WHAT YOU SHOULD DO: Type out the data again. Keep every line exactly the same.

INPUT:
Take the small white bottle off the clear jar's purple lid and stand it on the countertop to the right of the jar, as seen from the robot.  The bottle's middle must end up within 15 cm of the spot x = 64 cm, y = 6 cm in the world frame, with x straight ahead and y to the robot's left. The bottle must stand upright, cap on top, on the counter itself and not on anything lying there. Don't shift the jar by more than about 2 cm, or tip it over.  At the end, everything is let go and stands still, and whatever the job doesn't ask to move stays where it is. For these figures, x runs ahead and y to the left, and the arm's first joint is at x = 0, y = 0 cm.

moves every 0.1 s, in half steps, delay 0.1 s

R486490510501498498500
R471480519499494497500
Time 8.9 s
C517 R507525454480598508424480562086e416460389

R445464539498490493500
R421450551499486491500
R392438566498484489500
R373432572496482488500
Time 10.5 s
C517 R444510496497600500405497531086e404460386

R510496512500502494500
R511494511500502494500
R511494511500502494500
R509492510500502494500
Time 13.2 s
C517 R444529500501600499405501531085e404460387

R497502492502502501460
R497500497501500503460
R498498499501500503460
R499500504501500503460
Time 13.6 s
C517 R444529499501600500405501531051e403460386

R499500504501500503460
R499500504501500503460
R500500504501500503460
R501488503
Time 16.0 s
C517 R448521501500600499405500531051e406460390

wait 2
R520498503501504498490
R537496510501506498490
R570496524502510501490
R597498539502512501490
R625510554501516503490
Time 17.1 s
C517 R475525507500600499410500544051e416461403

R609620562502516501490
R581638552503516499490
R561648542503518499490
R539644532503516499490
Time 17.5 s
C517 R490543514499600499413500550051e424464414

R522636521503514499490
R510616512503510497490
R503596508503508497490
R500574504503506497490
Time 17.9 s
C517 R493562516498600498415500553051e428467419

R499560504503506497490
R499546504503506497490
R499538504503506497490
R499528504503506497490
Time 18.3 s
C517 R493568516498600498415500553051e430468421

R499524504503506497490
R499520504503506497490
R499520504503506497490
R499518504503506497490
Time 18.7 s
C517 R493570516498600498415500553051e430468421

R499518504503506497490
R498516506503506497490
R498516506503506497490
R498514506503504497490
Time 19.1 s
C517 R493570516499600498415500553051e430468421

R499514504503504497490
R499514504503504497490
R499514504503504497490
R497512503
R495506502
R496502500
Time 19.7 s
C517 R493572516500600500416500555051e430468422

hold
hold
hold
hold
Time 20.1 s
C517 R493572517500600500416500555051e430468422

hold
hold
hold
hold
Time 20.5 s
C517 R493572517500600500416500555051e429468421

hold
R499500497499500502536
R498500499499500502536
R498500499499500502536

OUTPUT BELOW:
Take the small white bottle off the clear jar's purple lid and stand it on the countertop to the right of the jar, as seen from the robot.  The bottle's middle must end up within 15 cm of the spot x = 64 cm, y = 6 cm in the world frame, with x straight ahead and y to the robot's left. The bottle must stand upright, cap on top, on the counter itself and not on anything lying there. Don't shift the jar by more than about 2 cm, or tip it over.  At the end, everything is let go and stands still, and whatever the job doesn't ask to move stays where it is. For these figures, x runs ahead and y to the left, and the arm's first joint is at x = 0, y = 0 cm.

moves every 0.1 s, in half steps, delay 0.1 s

R486490510501498498500
R471480519499494497500
Time 8.9 s
C517 R507525454480598508424480562086e416460389

R445464539498490493500
R421450551499486491500
R392438566498484489500
R373432572496482488500
Time 10.5 s
C517 R444510496497600500405497531086e404460386

R510496512500502494500
R511494511500502494500
R511494511500502494500
R509492510500502494500
Time 13.2 s
C517 R444529500501600499405501531085e404460387

R497502492502502501460
R497500497501500503460
R498498499501500503460
R499500504501500503460
Time 13.6 s
C517 R444529499501600500405501531051e403460386

R499500504501500503460
R499500504501500503460
R500500504501500503460
R501488503
Time 16.0 s
C517 R448521501500600499405500531051e406460390

wait 2
R520498503501504498490
R537496510501506498490
R570496524502510501490
R597498539502512501490
R625510554501516503490
Time 17.1 s
C517 R475525507500600499410500544051e416461403

R609620562502516501490
R581638552503516499490
R561648542503518499490
R539644532503516499490
Time 17.5 s
C517 R490543514499600499413500550051e424464414

R522636521503514499490
R510616512503510497490
R503596508503508497490
R500574504503506497490
Time 17.9 s
C517 R493562516498600498415500553051e428467419

R499560504503506497490
R499546504503506497490
R499538504503506497490
R499528504503506497490
Time 18.3 s
C517 R493568516498600498415500553051e430468421

R499524504503506497490
R499520504503506497490
R499520504503506497490
R499518504503506497490
Time 18.7 s
C517 R493570516498600498415500553051e430468421

R499518504503506497490
R498516506503506497490
R498516506503506497490
R498514506503504497490
Time 19.1 s
C517 R493570516499600498415500553051e430468421

R499514504503504497490
R499514504503504497490
R499514504503504497490
R497512503
R495506502
R496502500
Time 19.7 s
C517 R493572516500600500416500555051e430468422

hold
hold
hold
hold
Time 20.1 s
C517 R493572517500600500416500555051e430468422

hold
hold
hold
hold
Time 20.5 s
C517 R493572517500600500416500555051e429468421

hold
R499500497499500502536
R498500499499500502536
R498500499499500502536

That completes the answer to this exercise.